In the learned helplessness design, all three test groups are subjected to two-way shuttle training.
  • Result:
a) The first group, which was able to end the shock with their behavior in phase 1, learns very quickly to avoid the shock in shuttle box training. Over time, the animals learn not only to terminate the shock by switching to the other box, but also to avoid it entirely by switching prematurely ( avoidance learning ).
b) The second group, which had experienced shocks in phase 1 regardless of their behavior, learns (if at all) only very slow escape - avoidance behavior . The dogs often remain lethargic in a box and endure the shocks.
c) The control group, which experienced the first phase without shocks, demonstrates avoidance learning and only differs from the first group in the slower learning speed.

See also

literature

  • Martin EP Seligman: Helplessness.
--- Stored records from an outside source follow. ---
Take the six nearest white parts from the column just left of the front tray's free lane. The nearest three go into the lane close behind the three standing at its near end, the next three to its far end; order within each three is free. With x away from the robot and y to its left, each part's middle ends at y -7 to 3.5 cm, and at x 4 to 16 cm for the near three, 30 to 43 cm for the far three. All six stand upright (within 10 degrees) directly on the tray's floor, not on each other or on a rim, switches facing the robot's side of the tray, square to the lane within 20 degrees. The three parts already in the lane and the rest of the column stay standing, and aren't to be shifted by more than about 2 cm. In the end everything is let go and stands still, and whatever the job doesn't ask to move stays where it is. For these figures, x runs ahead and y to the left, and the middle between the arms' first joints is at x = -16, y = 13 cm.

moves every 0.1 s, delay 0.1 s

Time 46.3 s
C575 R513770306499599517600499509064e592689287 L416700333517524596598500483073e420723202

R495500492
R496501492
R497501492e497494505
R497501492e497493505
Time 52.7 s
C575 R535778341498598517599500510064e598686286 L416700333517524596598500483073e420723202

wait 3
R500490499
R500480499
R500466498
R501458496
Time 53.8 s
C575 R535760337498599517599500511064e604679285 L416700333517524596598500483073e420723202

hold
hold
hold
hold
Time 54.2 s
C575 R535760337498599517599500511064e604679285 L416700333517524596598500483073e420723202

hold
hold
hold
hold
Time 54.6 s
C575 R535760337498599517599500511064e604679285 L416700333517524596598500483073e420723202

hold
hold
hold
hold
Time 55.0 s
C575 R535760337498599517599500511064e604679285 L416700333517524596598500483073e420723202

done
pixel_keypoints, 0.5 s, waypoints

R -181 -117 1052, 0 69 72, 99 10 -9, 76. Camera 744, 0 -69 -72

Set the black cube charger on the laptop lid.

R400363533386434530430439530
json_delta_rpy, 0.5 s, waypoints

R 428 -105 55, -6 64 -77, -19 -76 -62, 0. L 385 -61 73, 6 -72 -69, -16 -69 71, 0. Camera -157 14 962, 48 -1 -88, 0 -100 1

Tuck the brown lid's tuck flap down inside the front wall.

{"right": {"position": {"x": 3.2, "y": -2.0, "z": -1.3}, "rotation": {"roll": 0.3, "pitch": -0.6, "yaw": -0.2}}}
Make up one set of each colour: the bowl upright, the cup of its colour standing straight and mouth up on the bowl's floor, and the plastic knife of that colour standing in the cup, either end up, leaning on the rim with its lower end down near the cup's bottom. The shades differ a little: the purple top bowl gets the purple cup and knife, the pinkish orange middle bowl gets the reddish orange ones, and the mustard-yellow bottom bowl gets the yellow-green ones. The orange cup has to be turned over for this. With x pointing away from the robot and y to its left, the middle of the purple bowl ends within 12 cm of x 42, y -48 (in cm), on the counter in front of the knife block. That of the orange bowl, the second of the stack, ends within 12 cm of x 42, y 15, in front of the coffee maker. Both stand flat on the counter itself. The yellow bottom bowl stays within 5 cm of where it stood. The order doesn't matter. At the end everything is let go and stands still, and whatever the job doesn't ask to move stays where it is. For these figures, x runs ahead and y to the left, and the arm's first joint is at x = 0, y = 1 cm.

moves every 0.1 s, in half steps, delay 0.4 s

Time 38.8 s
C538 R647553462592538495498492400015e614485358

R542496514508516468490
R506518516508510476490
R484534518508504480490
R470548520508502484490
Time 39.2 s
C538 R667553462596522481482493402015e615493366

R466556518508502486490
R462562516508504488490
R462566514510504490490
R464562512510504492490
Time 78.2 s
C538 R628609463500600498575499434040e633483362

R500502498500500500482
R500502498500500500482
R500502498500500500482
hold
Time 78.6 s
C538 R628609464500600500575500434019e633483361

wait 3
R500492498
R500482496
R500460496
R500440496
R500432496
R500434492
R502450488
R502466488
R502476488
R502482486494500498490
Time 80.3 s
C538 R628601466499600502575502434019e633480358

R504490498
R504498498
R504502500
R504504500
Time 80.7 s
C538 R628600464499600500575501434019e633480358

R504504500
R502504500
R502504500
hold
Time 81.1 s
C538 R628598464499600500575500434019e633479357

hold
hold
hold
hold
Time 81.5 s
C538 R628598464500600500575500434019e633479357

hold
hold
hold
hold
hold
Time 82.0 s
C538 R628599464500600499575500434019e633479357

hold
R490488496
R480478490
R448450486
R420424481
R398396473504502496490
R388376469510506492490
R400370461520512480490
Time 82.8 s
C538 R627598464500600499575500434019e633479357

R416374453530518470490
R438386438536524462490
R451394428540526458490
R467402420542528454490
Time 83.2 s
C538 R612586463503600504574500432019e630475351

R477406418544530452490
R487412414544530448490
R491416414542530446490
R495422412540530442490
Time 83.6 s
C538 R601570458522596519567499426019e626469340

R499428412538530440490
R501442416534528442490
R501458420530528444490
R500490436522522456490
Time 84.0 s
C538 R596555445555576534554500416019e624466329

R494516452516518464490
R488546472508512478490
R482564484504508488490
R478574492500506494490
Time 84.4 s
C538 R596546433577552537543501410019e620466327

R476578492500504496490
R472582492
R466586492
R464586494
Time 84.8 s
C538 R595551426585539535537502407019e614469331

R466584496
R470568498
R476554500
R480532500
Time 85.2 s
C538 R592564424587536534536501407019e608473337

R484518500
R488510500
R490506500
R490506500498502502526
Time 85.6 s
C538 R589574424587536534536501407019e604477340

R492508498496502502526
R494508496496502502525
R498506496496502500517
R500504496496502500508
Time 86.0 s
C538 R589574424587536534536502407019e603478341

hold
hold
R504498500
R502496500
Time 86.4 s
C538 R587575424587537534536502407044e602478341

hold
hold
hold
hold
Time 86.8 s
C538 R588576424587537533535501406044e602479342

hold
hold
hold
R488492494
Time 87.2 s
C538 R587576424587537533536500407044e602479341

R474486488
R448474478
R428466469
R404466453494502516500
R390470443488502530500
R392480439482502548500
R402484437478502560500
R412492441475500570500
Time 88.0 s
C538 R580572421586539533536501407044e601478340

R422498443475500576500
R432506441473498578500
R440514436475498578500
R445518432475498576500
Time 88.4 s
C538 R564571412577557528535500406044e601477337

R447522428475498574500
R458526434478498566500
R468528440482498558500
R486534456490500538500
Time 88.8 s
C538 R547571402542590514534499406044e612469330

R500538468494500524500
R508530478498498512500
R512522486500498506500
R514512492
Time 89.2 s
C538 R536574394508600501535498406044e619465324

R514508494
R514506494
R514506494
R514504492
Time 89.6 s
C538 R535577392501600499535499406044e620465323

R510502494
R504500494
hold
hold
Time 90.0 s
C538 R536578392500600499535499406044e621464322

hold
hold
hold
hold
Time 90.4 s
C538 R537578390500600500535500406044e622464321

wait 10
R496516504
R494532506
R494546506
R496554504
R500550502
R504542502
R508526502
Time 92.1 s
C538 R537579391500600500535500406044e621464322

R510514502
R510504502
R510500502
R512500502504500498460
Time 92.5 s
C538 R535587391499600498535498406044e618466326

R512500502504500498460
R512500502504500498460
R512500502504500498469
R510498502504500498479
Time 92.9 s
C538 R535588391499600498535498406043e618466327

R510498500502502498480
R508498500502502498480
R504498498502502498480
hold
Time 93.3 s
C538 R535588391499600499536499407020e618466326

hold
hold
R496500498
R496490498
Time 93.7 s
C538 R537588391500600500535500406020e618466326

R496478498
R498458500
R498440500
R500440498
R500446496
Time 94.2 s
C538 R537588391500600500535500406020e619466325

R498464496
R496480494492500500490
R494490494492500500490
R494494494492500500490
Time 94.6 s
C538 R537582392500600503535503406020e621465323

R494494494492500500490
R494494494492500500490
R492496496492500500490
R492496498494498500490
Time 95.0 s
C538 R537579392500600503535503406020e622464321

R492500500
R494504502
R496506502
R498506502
On Depression, Development and Death. Freeman and Comp, San Francisco 1975, ISBN 0-7167-0751-9 .
  • Martin EP Seligman: Learned helplessness. Urban & Schwarzenberg, Munich / Vienna / Baltimore 1979, ISBN 3-541-08931-8 , ISBN 3-407-22016-2 .
  • LY Abramson, MEP Seligman, JD Teasdale: Learned Helplessness in Humans: Critique and Reformulation. In: Journal of Abnormal Psychology. Vol. 87, No. 1, 1978, pp. 49-74.
  • Heinz Scheurer: On the psychotherapy of learned helplessness: A knowledge and treatment approach for despair. In: Hermes Andreas Kick, Günter Dietz (ed.): Despair as a creative challenge. Psychopathology, psychotherapy and artistic solution creation in literature, music and film . Lit, Münster 2008, ISBN 978-3-8258-0902-7 , pp. 41-57.
  • Richard J. Gerrig, Philip G. Zimbardo : Psychology. (= Pearson Studies - Psychology ). 18th updated edition. Addison-Wesley, Munich 2008, ISBN 978-3-8273-7275-8 .

Web link

Individual evidence

  1. ^ Richard J. Gerrig, Philip G. Zimbardo: Psychology . 18th edition. Pearson Studium, Munich 2008, ISBN 978-3-8273-7275-8 , pp. 568 ( limited preview in Google Book search).
  2. Helplessness, learned. Spectrum of Science - Lexicon of Psychology ( archive ).
  3. a b c Jörg Richter, psychologue, Jörg Richter, Gabriele Richter: Complexity of Depressiveness . Waxmann Verlag, ISBN 978-3-8309-5327-2 , pp. 32–35 ( limited preview in Google Book search).
  4. ^ Matthias Berking, Winfried Rief: Clinical Psychology and Psychotherapy for Bachelor: Volume I: Basics and Disorder Knowledge. Read, listen, learn on the web . Springer-Verlag, 2012, ISBN 978-3-642-16974-8 , pp. 37 ( limited preview in Google Book search).
  5. James N. Butcher, Susan Mineka, Jill M. Hooley: Clinical Psychology . 13th edition. Pearson Studium, Munich 2009, ISBN 978-3-8273-7328-1 , pp. 302 ( limited preview in Google Book search).
  6. ^ Stefan Krause: Sadder but wiser . On the realism of the self-assessment with regard to the perception of stress and the restoration of motor function after CNS damage depending on the degree of depression. Diss. Uni Göttingen 1997. http://ediss.uni-goettingen.de/bitstream/handle/11858/00-1735-0000-0022-5D46-C/krause_re.pdf?sequence=1
  7. Steven F. Maier, Martin EP Seligman: Learned helplessness at fifty: Insights from neuroscience. In: Psychological Review . tape 123 , no. 4 , p. 349-367 , doi : 10.1037 / rev0000033 ( apa.org [accessed April 2, 2018]).